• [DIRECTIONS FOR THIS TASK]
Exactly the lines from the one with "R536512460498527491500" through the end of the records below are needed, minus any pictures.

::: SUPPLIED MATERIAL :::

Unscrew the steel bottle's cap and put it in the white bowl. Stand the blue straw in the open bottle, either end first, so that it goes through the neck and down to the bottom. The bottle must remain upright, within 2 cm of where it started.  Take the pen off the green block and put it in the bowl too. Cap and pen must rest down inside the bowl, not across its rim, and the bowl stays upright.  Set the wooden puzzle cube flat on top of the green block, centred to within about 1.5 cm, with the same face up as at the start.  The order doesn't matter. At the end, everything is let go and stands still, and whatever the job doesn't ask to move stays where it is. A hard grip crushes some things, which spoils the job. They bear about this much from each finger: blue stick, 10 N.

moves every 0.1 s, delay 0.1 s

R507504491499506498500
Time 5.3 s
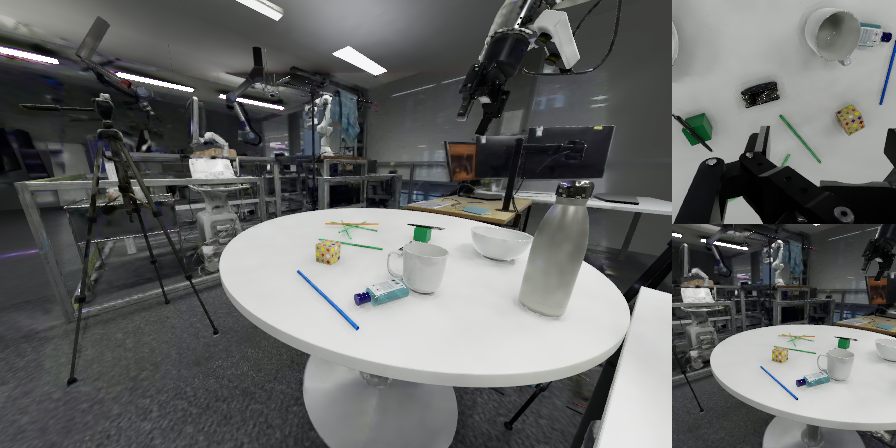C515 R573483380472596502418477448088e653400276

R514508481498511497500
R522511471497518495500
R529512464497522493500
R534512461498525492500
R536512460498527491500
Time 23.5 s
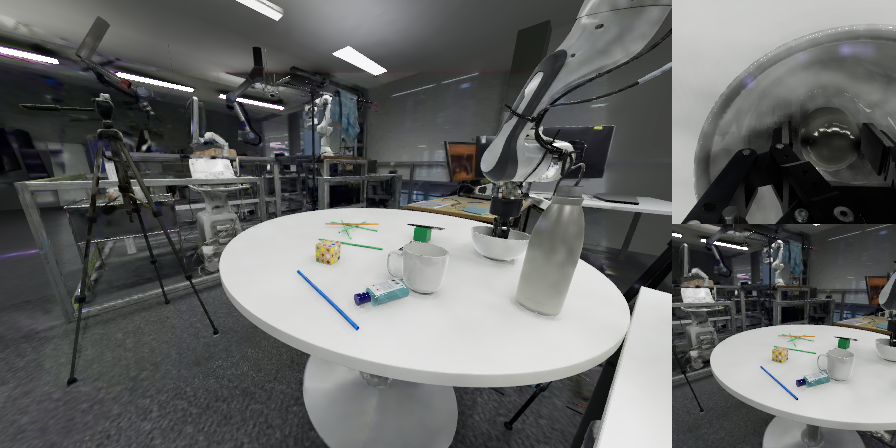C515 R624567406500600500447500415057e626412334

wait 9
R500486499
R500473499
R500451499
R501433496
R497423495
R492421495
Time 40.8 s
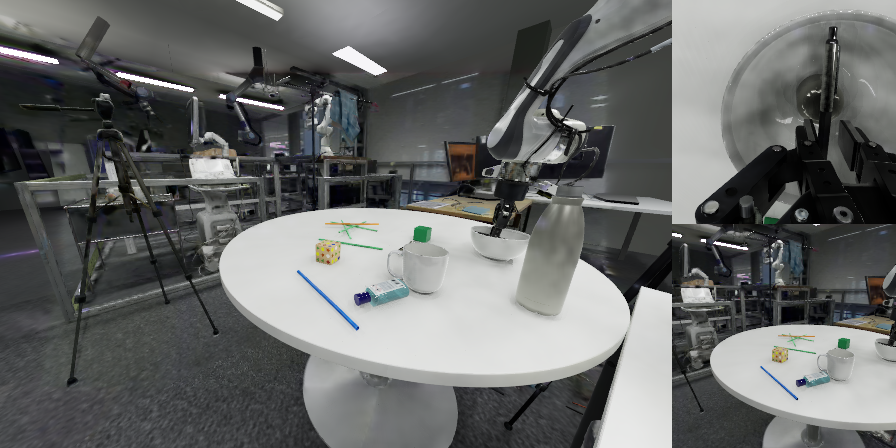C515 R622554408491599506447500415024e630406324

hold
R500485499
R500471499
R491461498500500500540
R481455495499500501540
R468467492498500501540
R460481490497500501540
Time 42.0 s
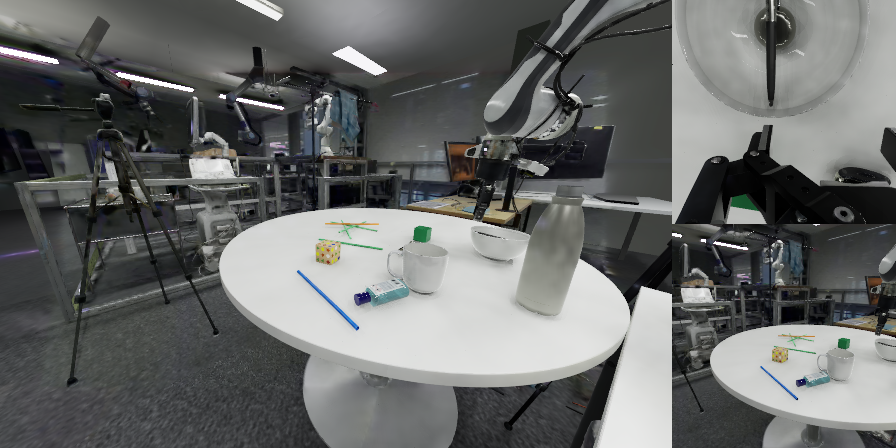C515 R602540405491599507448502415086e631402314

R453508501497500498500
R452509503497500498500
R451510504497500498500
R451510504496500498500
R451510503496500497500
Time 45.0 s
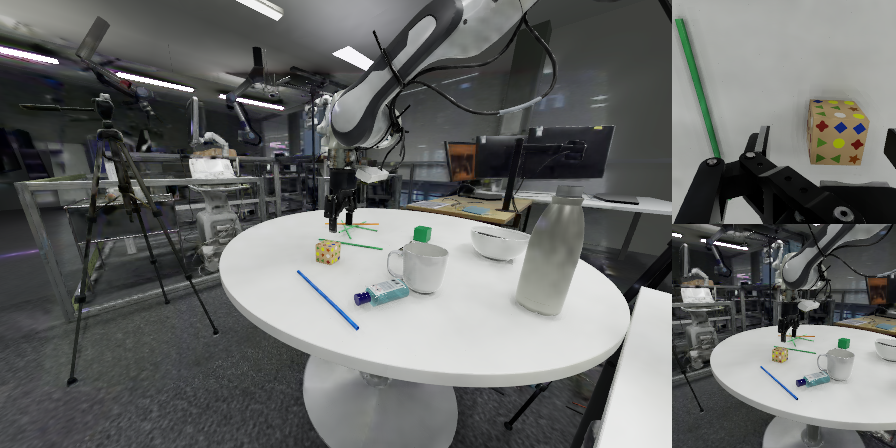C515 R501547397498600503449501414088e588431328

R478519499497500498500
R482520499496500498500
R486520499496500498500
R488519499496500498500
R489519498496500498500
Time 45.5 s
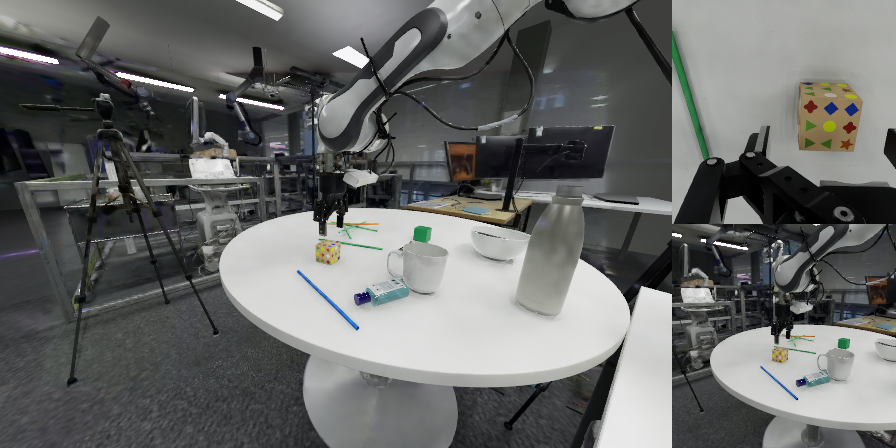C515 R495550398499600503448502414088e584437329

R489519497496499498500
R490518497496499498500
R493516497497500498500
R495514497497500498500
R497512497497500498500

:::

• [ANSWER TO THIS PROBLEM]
R536512460498527491500
Time 23.5 s
C515 R624567406500600500447500415057e626412334

wait 9
R500486499
R500473499
R500451499
R501433496
R497423495
R492421495
Time 40.8 s
C515 R622554408491599506447500415024e630406324

hold
R500485499
R500471499
R491461498500500500540
R481455495499500501540
R468467492498500501540
R460481490497500501540
Time 42.0 s
C515 R602540405491599507448502415086e631402314

R453508501497500498500
R452509503497500498500
R451510504497500498500
R451510504496500498500
R451510503496500497500
Time 45.0 s
C515 R501547397498600503449501414088e588431328

R478519499497500498500
R482520499496500498500
R486520499496500498500
R488519499496500498500
R489519498496500498500
Time 45.5 s
C515 R495550398499600503448502414088e584437329

R489519497496499498500
R490518497496499498500
R493516497497500498500
R495514497497500498500
R497512497497500498500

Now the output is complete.